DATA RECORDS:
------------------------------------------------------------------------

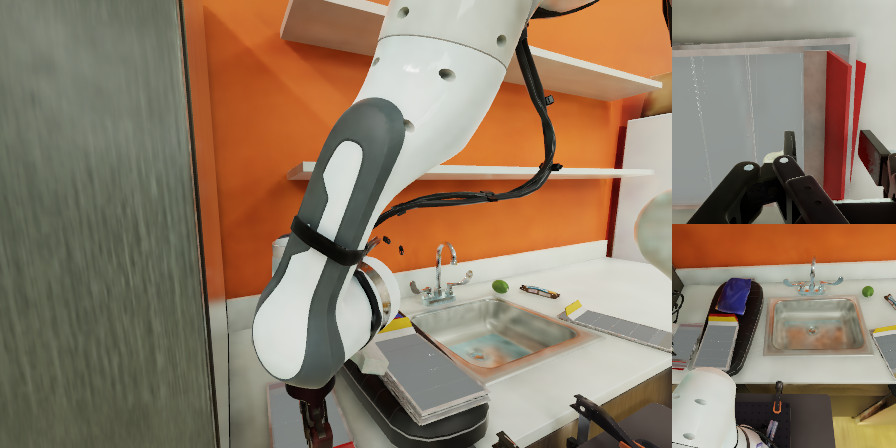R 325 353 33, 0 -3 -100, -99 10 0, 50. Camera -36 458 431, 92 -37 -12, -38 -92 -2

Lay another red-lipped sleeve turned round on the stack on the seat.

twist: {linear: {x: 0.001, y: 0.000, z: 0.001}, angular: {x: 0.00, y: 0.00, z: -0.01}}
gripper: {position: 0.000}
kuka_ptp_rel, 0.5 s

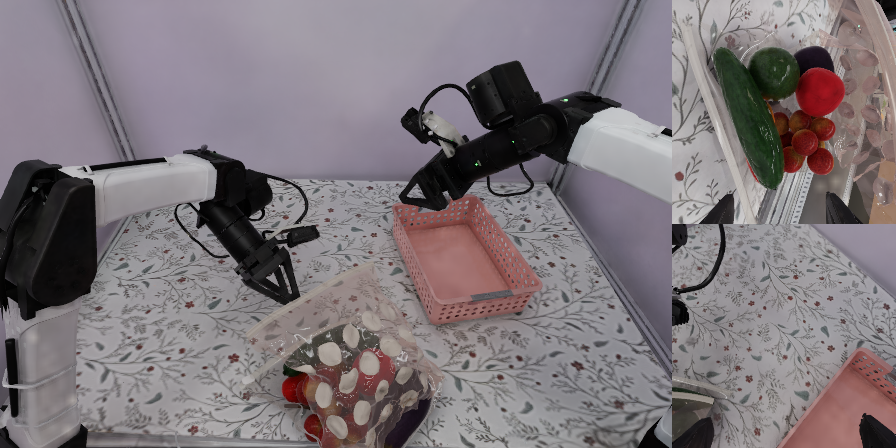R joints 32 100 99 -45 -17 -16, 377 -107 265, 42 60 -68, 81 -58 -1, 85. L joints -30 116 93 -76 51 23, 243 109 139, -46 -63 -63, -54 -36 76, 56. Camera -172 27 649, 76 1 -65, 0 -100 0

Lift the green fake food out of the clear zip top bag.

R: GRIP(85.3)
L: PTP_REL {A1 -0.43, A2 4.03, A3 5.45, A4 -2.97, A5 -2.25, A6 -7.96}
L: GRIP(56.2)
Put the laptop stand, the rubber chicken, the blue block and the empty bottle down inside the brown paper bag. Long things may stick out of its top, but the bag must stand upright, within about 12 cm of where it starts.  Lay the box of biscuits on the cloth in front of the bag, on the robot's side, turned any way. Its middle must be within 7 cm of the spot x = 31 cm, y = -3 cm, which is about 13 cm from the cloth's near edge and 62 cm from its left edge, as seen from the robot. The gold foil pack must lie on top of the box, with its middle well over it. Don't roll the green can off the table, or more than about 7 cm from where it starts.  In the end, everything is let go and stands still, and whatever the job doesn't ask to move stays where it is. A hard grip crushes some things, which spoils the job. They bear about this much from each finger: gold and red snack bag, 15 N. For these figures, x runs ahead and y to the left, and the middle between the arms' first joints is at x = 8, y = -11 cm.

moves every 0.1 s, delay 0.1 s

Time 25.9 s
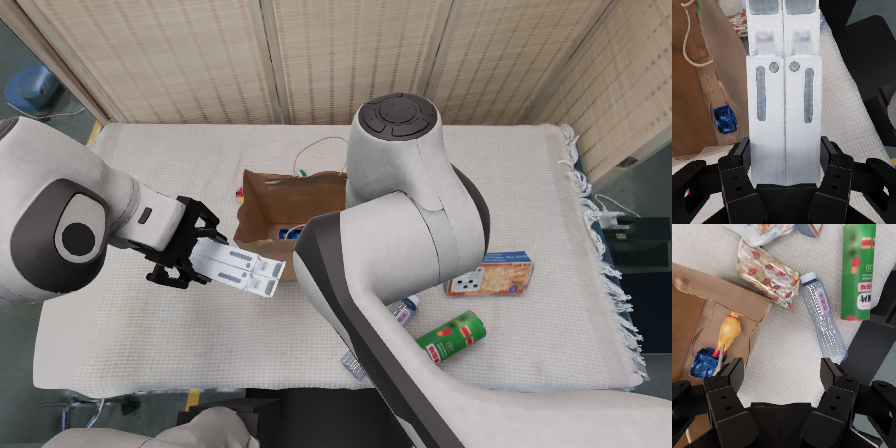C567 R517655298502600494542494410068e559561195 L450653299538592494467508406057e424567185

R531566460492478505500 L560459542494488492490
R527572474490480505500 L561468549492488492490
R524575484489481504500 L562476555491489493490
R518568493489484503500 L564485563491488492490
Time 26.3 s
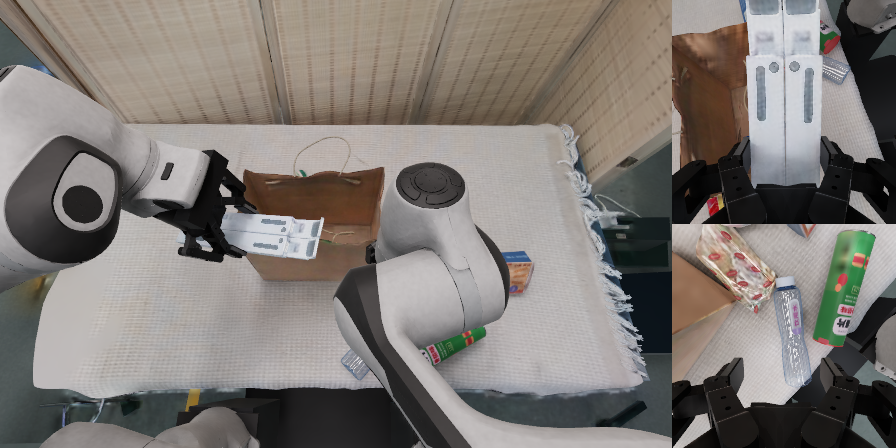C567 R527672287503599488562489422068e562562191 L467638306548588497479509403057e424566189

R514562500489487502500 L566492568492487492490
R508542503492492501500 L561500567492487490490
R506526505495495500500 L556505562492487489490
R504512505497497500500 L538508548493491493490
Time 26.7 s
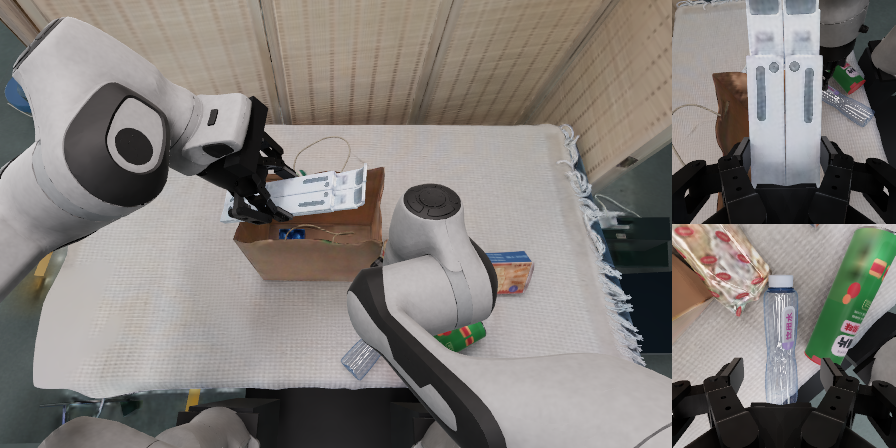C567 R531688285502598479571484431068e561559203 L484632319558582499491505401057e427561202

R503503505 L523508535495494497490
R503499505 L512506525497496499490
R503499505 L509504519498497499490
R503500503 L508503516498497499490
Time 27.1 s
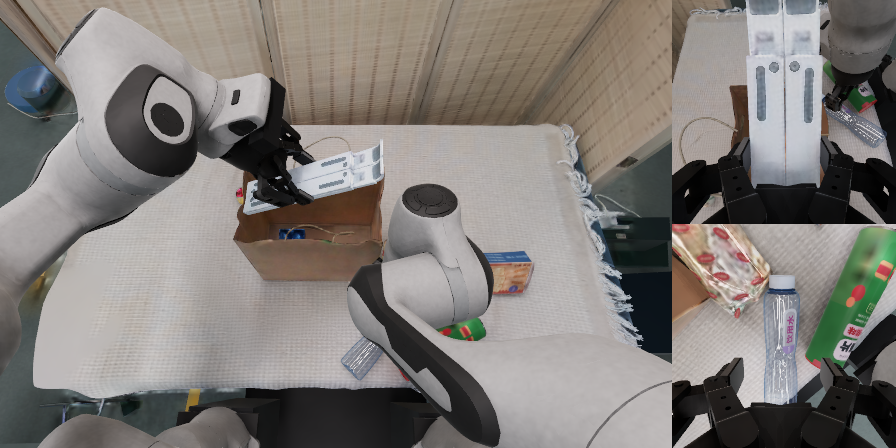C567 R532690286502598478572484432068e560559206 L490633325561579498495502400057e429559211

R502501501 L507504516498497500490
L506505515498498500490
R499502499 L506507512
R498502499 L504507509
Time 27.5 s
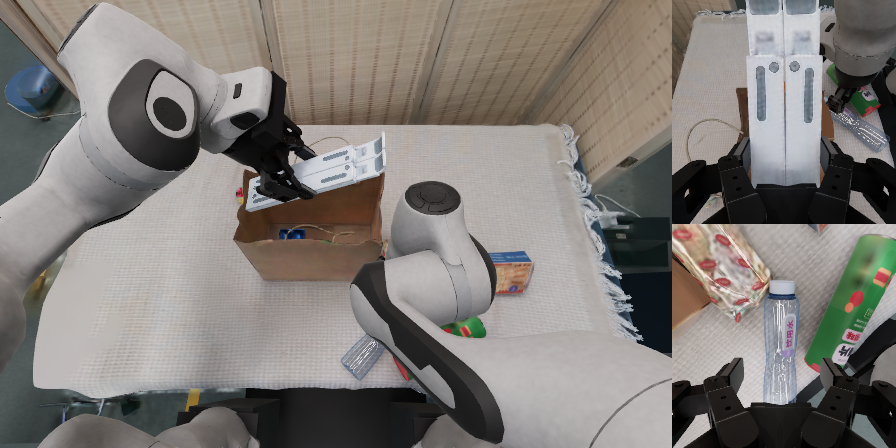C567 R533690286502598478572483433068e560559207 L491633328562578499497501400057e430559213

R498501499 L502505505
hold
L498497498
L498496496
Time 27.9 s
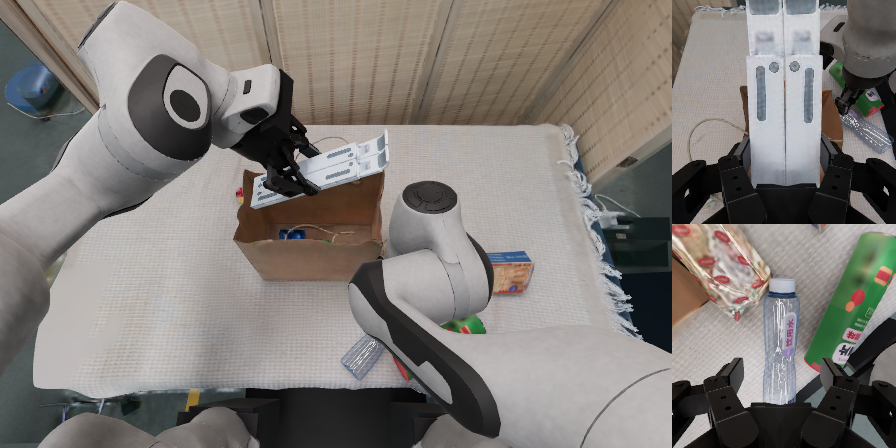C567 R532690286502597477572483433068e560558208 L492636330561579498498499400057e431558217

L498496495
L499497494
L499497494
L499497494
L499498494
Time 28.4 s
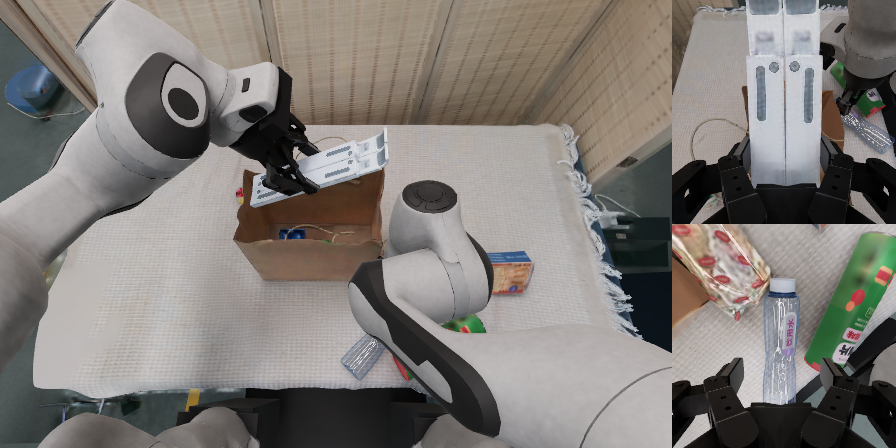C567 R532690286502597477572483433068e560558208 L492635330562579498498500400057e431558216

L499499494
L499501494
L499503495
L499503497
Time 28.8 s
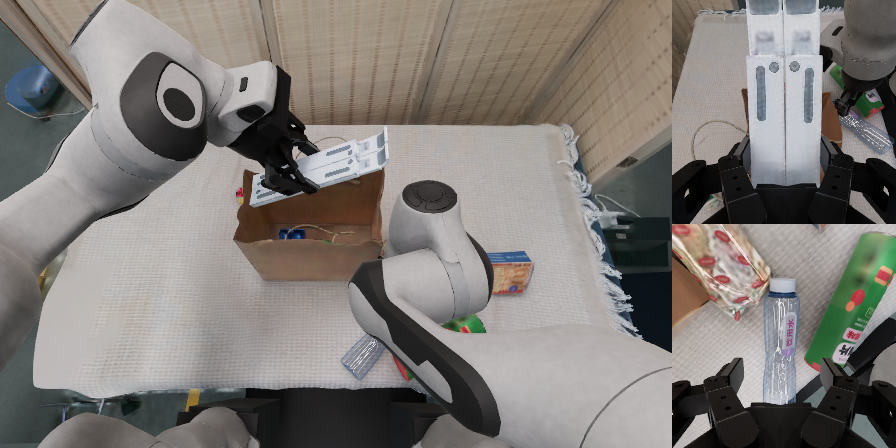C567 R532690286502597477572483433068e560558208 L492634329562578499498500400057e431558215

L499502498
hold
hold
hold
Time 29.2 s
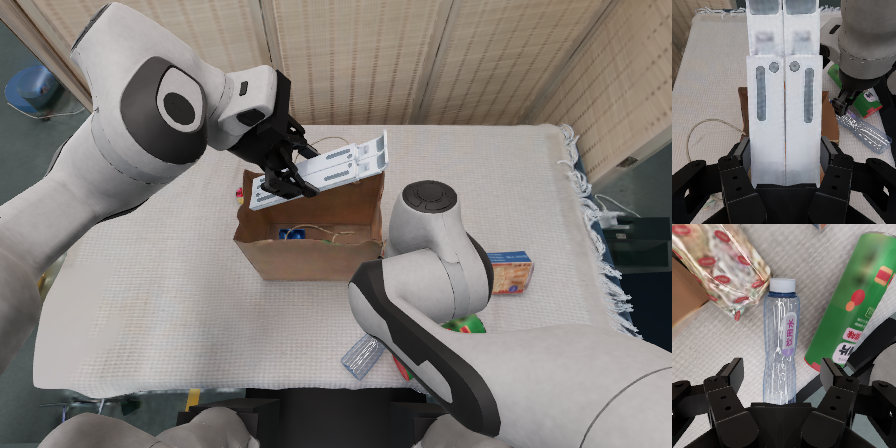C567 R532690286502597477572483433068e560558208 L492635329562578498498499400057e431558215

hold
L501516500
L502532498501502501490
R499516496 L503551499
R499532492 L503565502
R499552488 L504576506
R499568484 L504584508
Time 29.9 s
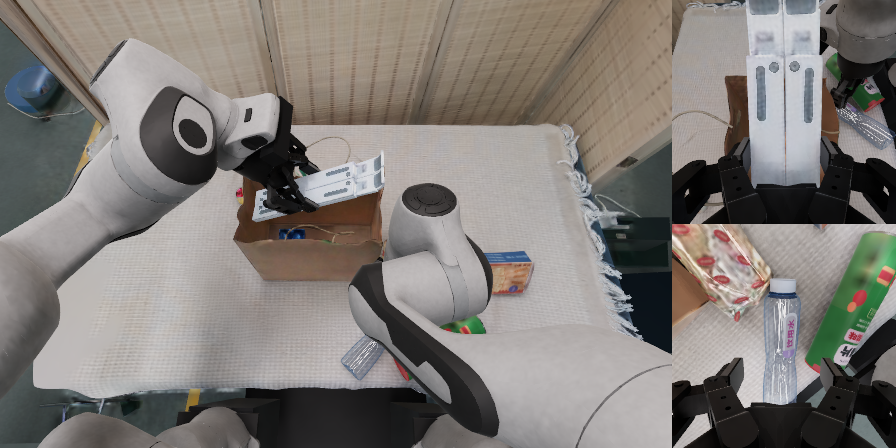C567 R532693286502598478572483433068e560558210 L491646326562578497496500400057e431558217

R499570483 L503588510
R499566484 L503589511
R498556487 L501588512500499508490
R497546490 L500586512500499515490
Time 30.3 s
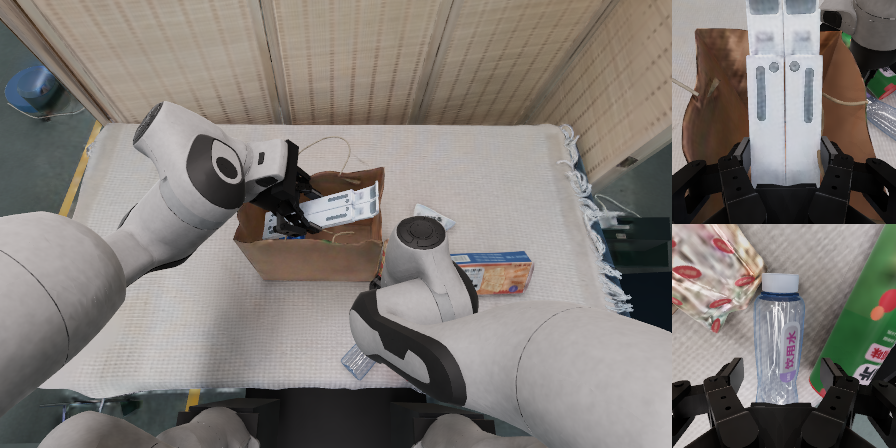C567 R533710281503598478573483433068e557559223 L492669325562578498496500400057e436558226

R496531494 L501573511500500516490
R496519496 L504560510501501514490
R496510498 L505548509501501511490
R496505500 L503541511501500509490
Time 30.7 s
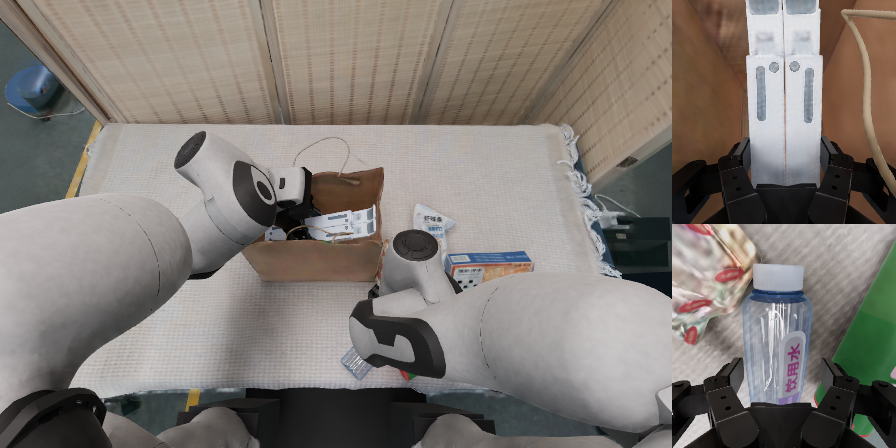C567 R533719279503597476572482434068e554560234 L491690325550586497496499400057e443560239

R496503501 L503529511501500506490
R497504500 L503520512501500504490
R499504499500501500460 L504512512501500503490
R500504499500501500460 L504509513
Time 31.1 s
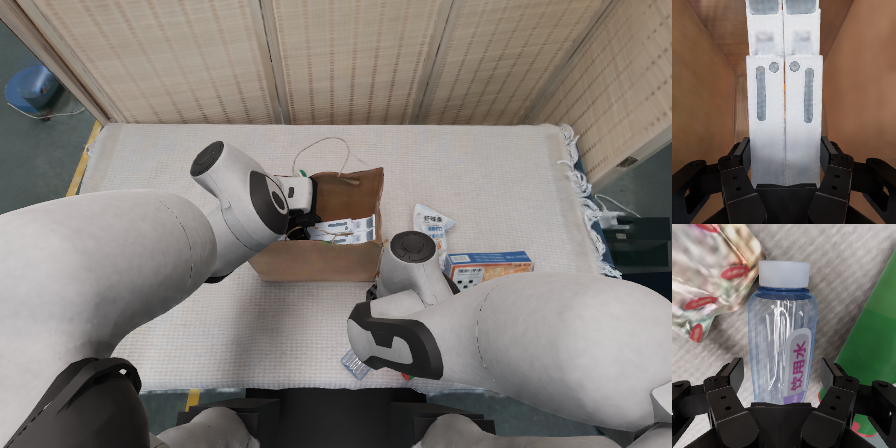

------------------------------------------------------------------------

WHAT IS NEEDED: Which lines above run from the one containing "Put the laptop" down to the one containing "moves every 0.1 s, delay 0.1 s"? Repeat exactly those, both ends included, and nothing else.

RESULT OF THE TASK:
Put the laptop stand, the rubber chicken, the blue block and the empty bottle down inside the brown paper bag. Long things may stick out of its top, but the bag must stand upright, within about 12 cm of where it starts.  Lay the box of biscuits on the cloth in front of the bag, on the robot's side, turned any way. Its middle must be within 7 cm of the spot x = 31 cm, y = -3 cm, which is about 13 cm from the cloth's near edge and 62 cm from its left edge, as seen from the robot. The gold foil pack must lie on top of the box, with its middle well over it. Don't roll the green can off the table, or more than about 7 cm from where it starts.  In the end, everything is let go and stands still, and whatever the job doesn't ask to move stays where it is. A hard grip crushes some things, which spoils the job. They bear about this much from each finger: gold and red snack bag, 15 N. For these figures, x runs ahead and y to the left, and the middle between the arms' first joints is at x = 8, y = -11 cm.

moves every 0.1 s, delay 0.1 s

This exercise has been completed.